A União Europeia avalia "todas as possibilidades" para lidar com a alta nos preços de energia e se prepara para um choque energético "de longo prazo", afirmou o comissário energético da Comissão Europeia, Dan Jorgensen, ao Financial Times, nesta sexta-feira (3).
Jorgensen destacou que a crise será prolongada e que os preços devem permanecer elevados por muito tempo, alertando que a situação com alguns produtos "críticos" pode se deteriorar.
O oficial reiterou que as opções em avaliação incluem racionamento de combustível e liberação de mais petróleo das reservas de emergência.
"Certamente, nossa análise aponta que essa será uma situação prolongada e os países precisam ter certeza de que… dispõem do que precisam", declarou.
Questionado sobre a possibilidade de alterar normas para liberar mais petróleo no mercado europeu, Jorgensen respondeu que "ainda não chegamos ao ponto de ter corrigido ou alterado nenhuma das nossas regras atuais".
Uma mudança nesse sentido poderia permitir maior entrada de combustível norte-americano no mercado europeu. Atualmente, existem diferenças nas normas para combustível de aviação: enquanto o ponto de congelamento na Europa é de -47°C, nos EUA é de -40°C.
Apesar da crise de energia que o bloco europeu sofre, agravada pela guerra dos EUA e Israel contra o Irã, o comissário declarou que a decisão de bloquear importações de gás russo continuará inalterada.
Fechado para navios inimigos
Após a agressão de EUA e Israel, o Irã bloqueou quase completamente o Estreito de Ormuz, que conecta o Golfo Pérsico ao de Omã, e anunciou que não sairia da região "nem uma única gota de petróleo" por mar, o que disparou os preços dos combustíveis.
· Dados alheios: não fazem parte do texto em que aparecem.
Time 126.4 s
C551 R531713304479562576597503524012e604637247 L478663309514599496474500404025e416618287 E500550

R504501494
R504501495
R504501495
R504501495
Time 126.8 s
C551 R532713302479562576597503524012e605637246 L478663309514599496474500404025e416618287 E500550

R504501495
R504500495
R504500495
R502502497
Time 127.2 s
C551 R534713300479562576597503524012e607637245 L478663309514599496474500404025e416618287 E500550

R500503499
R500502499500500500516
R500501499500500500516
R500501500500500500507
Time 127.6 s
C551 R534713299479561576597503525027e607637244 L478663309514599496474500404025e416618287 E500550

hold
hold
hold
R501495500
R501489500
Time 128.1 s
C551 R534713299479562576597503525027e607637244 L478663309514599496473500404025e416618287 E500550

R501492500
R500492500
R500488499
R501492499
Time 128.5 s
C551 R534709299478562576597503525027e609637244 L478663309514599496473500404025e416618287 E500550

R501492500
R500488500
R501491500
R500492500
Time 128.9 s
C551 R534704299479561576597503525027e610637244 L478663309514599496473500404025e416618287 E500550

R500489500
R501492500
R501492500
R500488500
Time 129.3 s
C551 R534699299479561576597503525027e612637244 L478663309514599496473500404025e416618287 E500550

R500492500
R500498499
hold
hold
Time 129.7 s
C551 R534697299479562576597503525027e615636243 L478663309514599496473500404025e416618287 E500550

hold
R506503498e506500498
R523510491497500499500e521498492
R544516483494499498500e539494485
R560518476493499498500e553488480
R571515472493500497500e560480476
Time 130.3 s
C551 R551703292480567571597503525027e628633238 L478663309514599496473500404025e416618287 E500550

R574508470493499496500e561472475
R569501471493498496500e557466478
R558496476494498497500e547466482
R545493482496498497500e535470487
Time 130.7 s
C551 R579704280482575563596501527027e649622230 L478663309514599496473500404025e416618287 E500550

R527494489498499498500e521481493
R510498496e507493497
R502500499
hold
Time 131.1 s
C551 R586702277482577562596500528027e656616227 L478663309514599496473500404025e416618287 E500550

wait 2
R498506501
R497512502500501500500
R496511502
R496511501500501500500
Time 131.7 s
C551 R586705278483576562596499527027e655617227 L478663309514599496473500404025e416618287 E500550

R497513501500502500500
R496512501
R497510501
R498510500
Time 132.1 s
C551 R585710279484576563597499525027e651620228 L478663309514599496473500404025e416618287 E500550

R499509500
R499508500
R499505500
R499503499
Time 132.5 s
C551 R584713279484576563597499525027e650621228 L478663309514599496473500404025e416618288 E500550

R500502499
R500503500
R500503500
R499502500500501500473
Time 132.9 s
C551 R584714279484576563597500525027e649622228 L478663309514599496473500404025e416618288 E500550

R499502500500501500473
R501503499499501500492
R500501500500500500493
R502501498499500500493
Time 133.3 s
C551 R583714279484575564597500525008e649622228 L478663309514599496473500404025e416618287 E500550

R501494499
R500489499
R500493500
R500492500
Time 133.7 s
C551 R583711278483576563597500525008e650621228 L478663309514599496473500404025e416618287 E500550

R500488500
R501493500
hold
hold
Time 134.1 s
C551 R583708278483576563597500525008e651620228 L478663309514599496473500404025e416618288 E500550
O Corpo da Guarda Revolucionária Islâmica (CGRI) reiterou no último dia 11 de março que os navios dos EUA e de seus parceiros não podem atravessar o estreito.
O presidente dos EUA, Donald Trump, propôs criar uma coalizão naval para escoltar navios através dessa via. No entanto, vários dos países convidados — entre eles, os aliados dos EUA dentro da OTAN — descartaram o envio de forças militares para a zona do conflito.
Por sua vez, o ministro das Relações Exteriores iraniano, Abbas Araghchi, garantiu que a passagem segue aberta e que só está fechada para os navios dos países inimigos. "A alguns países que consideramos amigos, permitimos a passagem pelo Estreito de Ormuz. Permitimos a passagem para a China, Rússia, Índia, Iraque e Paquistão", afirmou o chanceler. Segundo explicou, não há razão para permitir que seus inimigos transitem pela zona.